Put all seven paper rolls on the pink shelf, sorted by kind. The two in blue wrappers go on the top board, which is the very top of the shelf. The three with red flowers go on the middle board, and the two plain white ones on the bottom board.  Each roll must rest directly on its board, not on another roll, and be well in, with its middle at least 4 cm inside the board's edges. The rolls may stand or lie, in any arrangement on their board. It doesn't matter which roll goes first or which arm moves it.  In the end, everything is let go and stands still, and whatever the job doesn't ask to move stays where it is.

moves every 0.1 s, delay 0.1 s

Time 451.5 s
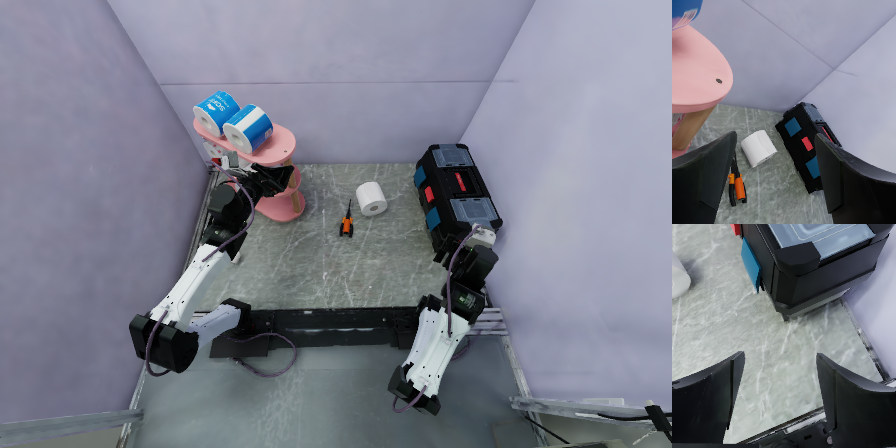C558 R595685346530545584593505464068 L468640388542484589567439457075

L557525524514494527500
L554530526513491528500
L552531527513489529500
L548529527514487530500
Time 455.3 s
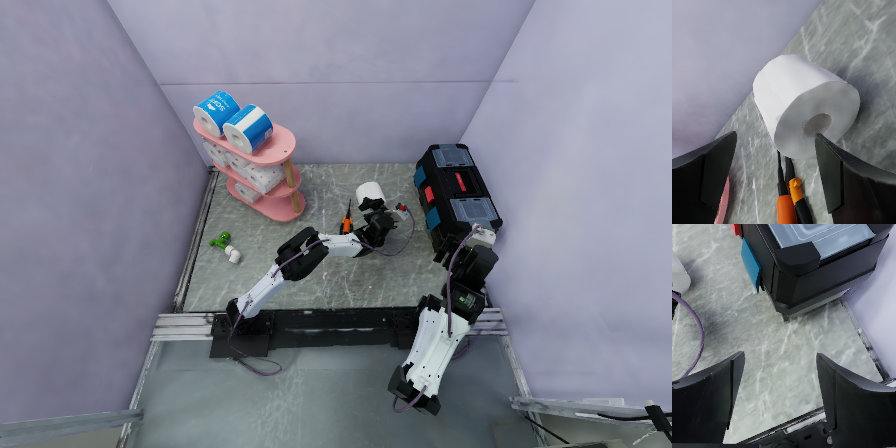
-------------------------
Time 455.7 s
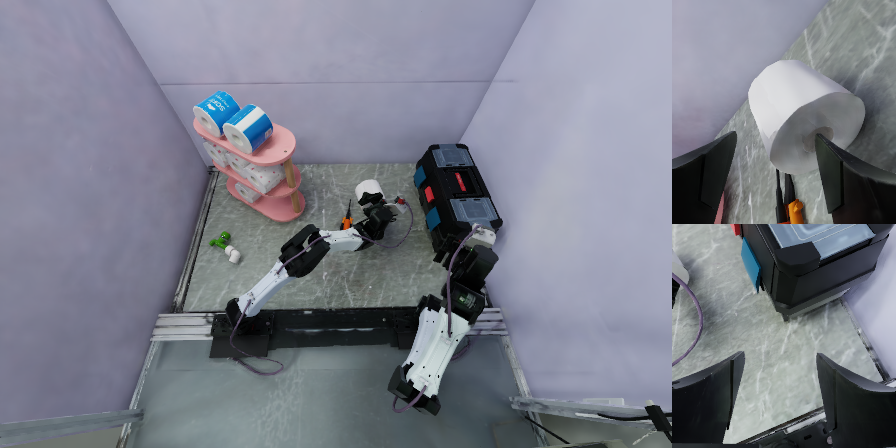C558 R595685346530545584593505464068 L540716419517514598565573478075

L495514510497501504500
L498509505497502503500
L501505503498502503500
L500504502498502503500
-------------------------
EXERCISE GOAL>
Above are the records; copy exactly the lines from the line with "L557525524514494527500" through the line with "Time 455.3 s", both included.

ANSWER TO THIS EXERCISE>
L557525524514494527500
L554530526513491528500
L552531527513489529500
L548529527514487530500
Time 455.3 s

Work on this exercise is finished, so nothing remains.